The order of operations in SQL is very important, thus, this basic “recipe” for a successful query needs to be followed in order to run a query successfully. And while this is the basic structure of a SQL query, the data being retrieved is actually being pulled in the following order:

FROM → WHERE → GROUP BY → HAVING → SELECT → ORDER BY

This structure for a query falls under a sub-category of SQL known as DQL, also known as, Data Query Language. DQL statements are used to perform queries on data that live within a schema object. A schema object(s) are the basic data storage structure(s) that exist within a database, such as tables, views, procedures, etc. The other 3 major categories of SQL are DDL, DCL, and DML. DDL, also known as Data Definition Language, consists of SQL commands that can be used to define or modify a database schema. It handles the description of the database schema and is used to create and modify the structure of a database object. DCL, also known as Data Control Language, deals primarily with the rights, permissions, security, and controls of a database system.
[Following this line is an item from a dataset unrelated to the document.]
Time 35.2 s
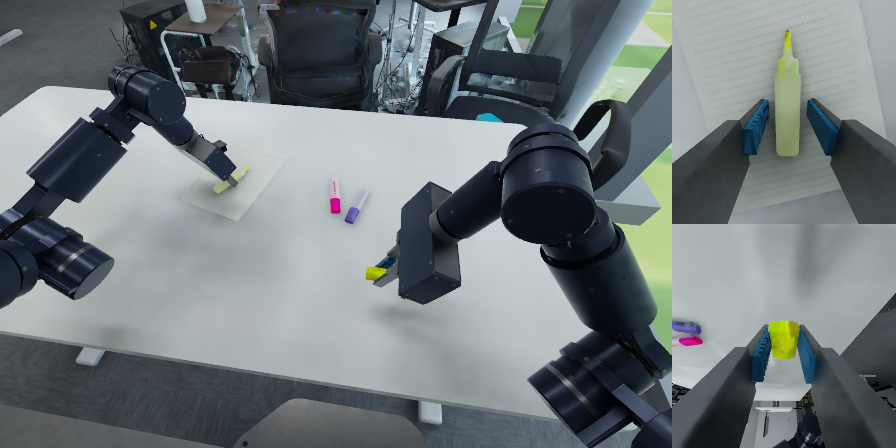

Finally, DML, also known as Data Manipulation Language, is the SQL programming language used for adding/inserting, deleting, and modifying/updating data in a database. All 4 of these sub-categories of SQL have their own commands (similar to the above) that are used to perform their roles:

https://cybercoastal.com/types-of-sql-commands-sql-for-beginners/

It’s important to familiarize yourself with what words/statements actually change a database, rather than just allowing you to retrieve data. The “basic recipe” we have above does not change a database, only pulls data from one.

Congrats on learning some SQL basics!